Dear Alma, Should I have ignored her infidelity for the sake of my career?

Dear Alma, Should I have ignored her infidelity for the sake of my career?

Opera

norman lebrecht

February 01, 2024

Dear Alma,

I used to be half of an opera golden couple in my country. Then I came home unexpectedly and found my beautiful wife in bed with another cast member.

We split up.

She is still an opera star. I am somewhere in the middle.

I got over the rage a long time back. I don’t grudge her the success she has earned.

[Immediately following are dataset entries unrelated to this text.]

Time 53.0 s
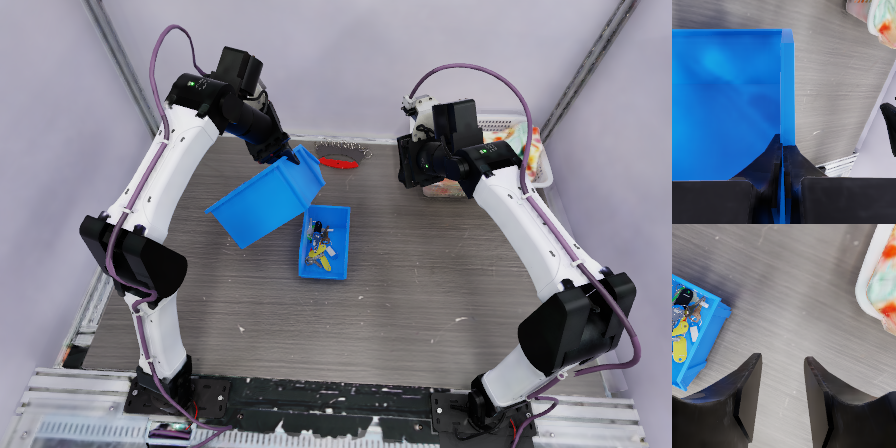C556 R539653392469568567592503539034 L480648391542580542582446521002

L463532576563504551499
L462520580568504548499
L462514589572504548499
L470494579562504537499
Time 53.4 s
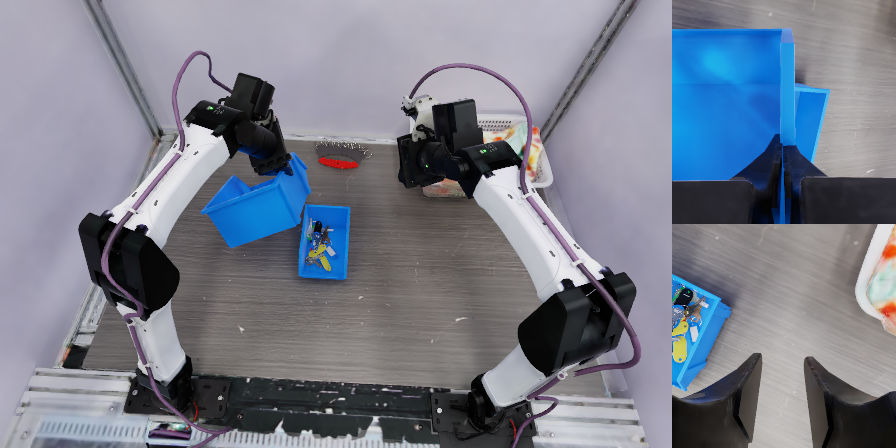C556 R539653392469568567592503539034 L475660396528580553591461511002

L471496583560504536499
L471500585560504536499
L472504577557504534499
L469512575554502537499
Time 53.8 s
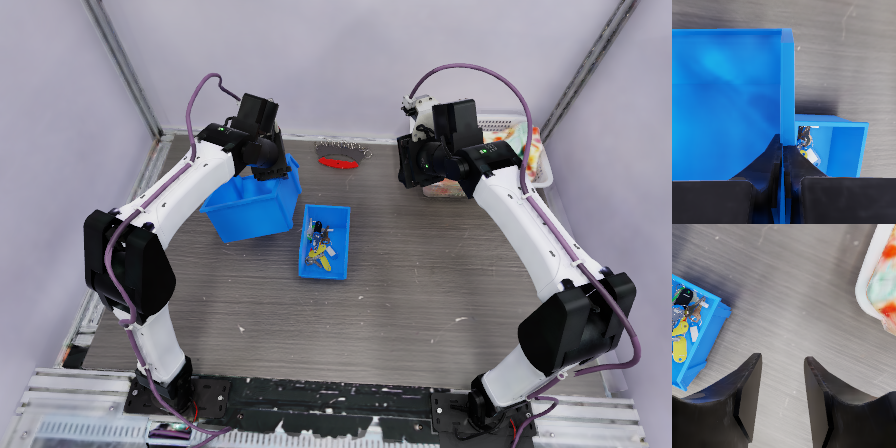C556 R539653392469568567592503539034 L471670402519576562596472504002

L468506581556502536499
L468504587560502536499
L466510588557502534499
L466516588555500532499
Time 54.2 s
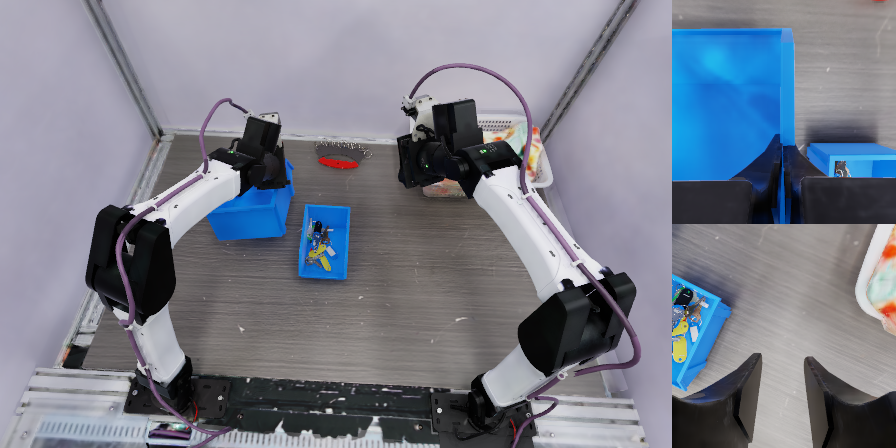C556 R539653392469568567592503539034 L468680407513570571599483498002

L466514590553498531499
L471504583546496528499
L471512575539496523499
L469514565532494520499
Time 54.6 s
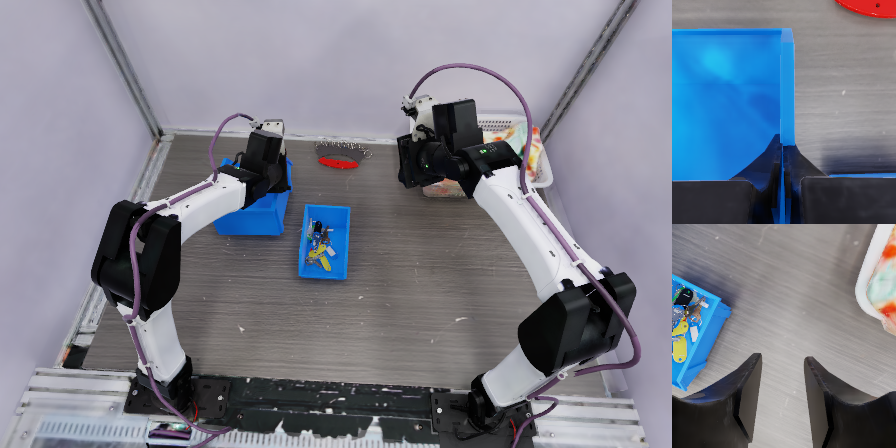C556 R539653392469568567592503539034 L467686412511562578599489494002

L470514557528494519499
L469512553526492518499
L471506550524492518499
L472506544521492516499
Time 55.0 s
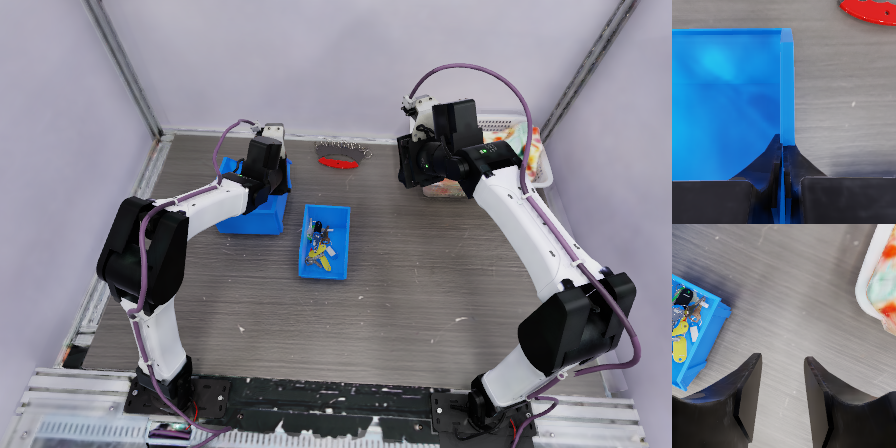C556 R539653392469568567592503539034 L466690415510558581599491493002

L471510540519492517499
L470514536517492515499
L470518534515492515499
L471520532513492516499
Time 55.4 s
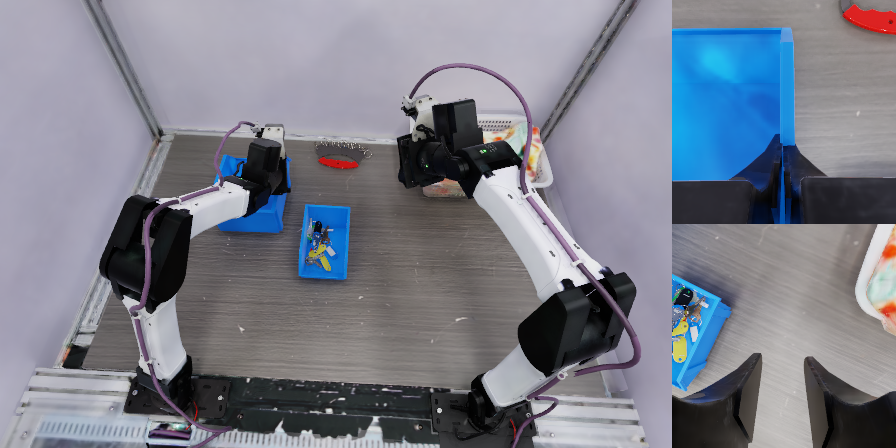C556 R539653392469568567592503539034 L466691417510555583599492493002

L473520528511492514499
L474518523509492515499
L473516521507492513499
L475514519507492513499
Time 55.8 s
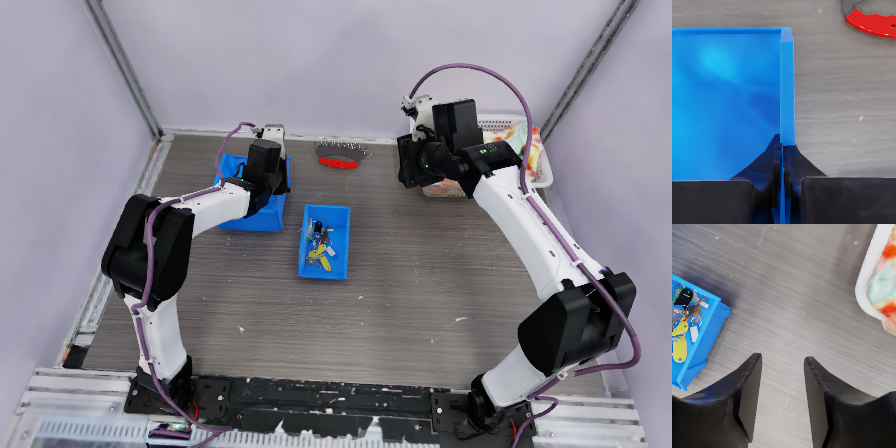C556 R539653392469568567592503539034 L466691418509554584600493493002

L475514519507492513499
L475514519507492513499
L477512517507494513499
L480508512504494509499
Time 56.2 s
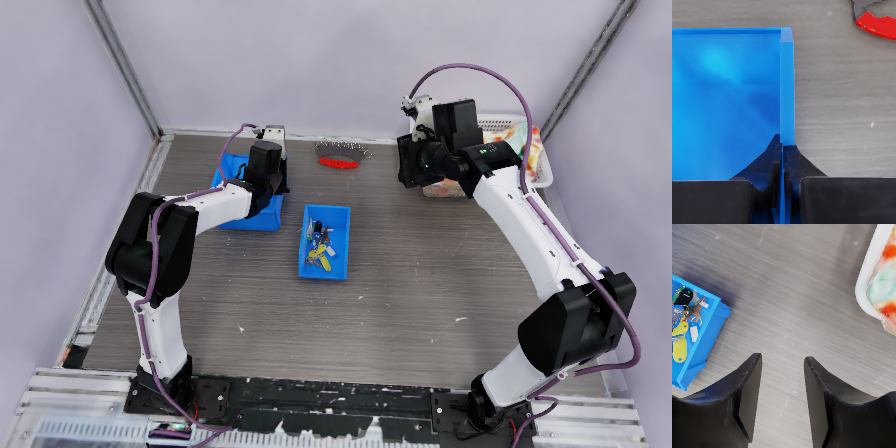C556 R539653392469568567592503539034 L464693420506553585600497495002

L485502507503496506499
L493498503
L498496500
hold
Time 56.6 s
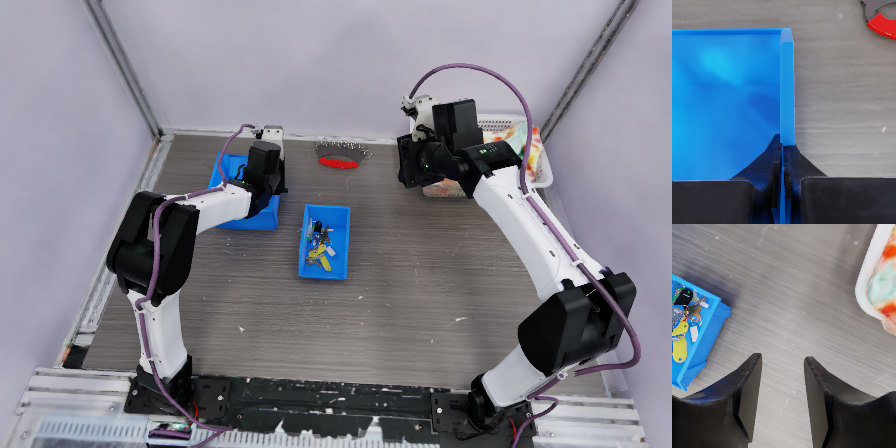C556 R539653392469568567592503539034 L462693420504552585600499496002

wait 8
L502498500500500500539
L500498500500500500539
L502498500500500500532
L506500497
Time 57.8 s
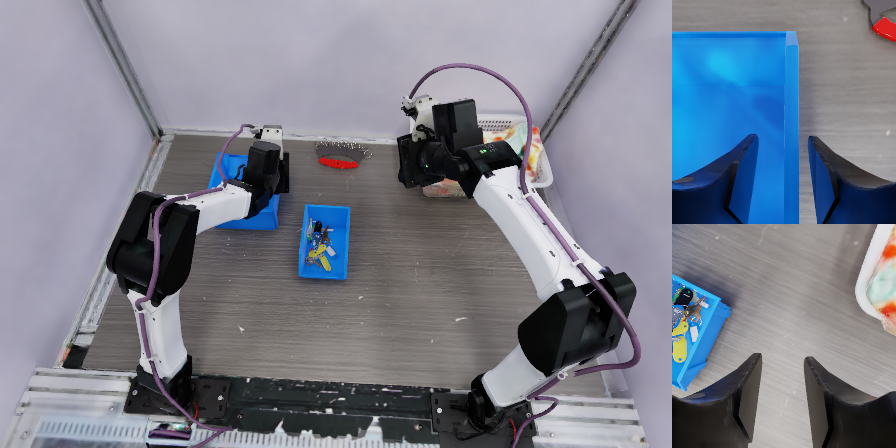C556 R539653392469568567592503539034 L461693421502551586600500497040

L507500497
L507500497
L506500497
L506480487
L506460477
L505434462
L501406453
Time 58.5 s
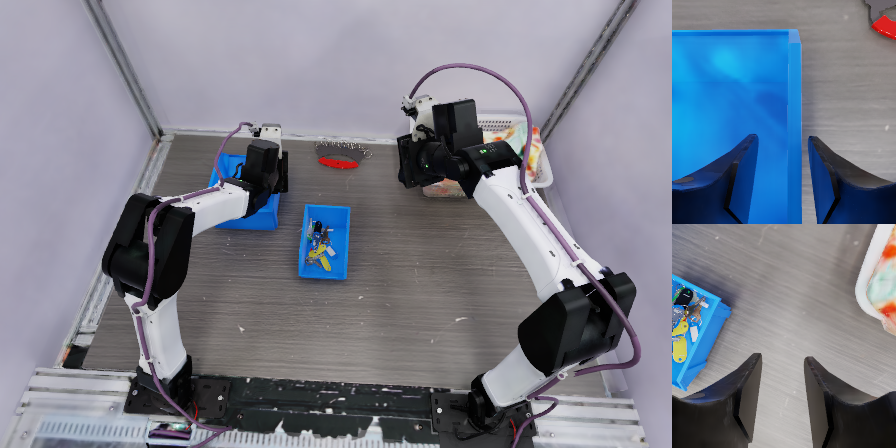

What bugs me now is whether I over-reacted. Lots of opera folk have affairs. Should I have just turned a blind eye to infidelity and carried on as a golden partner for the sake of my (now fading) career? What do you reckon, Alma?

Opera cuckold

Dear Opera cuckold,

Regret. Damn the regret. In classical music, it feels like a never-ending torrent. All those sparkly careers, the shiny eyes, gleaming white teeth, and clever retorts. And us, just normal us, making a sandwich in the kitchen, taking the tube, feeding the goldfish.

Listen, Opera cuckold. No matter what, the decision you made at the time was right. Your gut told you the answer. They say that the average human regrets approximately 30% of the decisions they make, every day. And I bet your former partner goes over that moment just as much as you do.

There are two main types of regret. One is of an action done, which can be quite painful, but ultimately helps you to learn from the experience and move on. This is the type of regret you are experiencing. The other regret is of an action not done. This would have been if you had just carried on. This type of regret is much deeper, leads to depression and a feeling of being stuck. This is what you would have felt if you had just ignored the liaison in favor of a career. And I, for one, am glad you took the first path.

There is nothing wrong with exploring your feelings of regret, either alone or with another person. In fact, it would probably do you a lot of good to think about what your life could have been like if, instead of giving your partner the boot, you just shrugged it off and kept your eye on the prize, a nice busy career. But would it have been nice? Once pushed over, you would probably encounter this exact scenario time and again, and might be writing to Alma to ask why your heart was such a dark, rotten mess. Why you sold your soul for the bright lights.

Questions for Alma? Please put them in the comments section or send to DearAlmaQuery@gmail.com

pictured: Lulu in Dresden, 2015

Comments

  • Musicman says:

    You should have not slept your way to a career in the first place! Had you actually earned it, it wouldn’t have faded after the divorce!

  • tp says:

    Why is this dear alma stuff here on this site.

    Such shallow advice based on what?

    alma wrote:
    “No matter what, the decision you made at the time was right.”
    “And I bet your former partner goes over that moment just as much as you do.”

    How would even know this?

    • Tissue Paper says:

      Dear Toilet Paper,
      Why are you reading it then?
      You write “how would you even know this” when Alma says “I bet”. She is not saying she knows. She is supposing something based off the cycle of human regret.
      Read something else. Don’t bomb the comments with your negativity.

    • Harriet says:

      Judging by how many times Dear Alma is listed as a “top read” item as well as the number listed of thumbs on your comment, people enjoy reading the advice. Which is solid. TP – maybe you should ask Alma for some advice about your pent-up frustrations.

    • Nick2 says:

      I have asked the same question at least twice. The thing is: I can’t imagine people actually writing such personal details, some of which are so utterly childish! What have they to do with classical music?

      As for the present “letter” (if such it actually was – which I doubt), I had a dear conductor friend who found himself in precisely that situation. Married to a glamorous opera singer, she was performing in a new production of an opera in Europe while he was conducting in the USA. Every time she called, she told him how lonely she was and how much she missed him. He decided to fly over and surprise her. She then surprised him for he literally found his wife in bed with another man. No doubt words were said and divorce soon followed. The careers of neither suffered and both continued to flourish in their chosen fields. Both remarried a few years later!

  • Eric Wright says:

    These made-up “Alma” scenarios say way more about the author’s own hang-ups and past experiences than anything else.

  • Markus says:

    So many wives deal with husbands and their repeated infidelities. It’s refreshing to hear the genders swapped for once.

  • puhleeze says:

    Heh….i wonder whether the members of the “golden opera couple” ever paused to notice the proportion of their repertory that turns on the question of whether the leading lady has been in bed with, or might wish to be in bed with, the wrong guy. It’s a known risk of romantic attachment. Some partners “turn a blind eye,” other get a divorce, others get therapy, others become violent, others arrange for their own side action. Still others write to Dear Alma.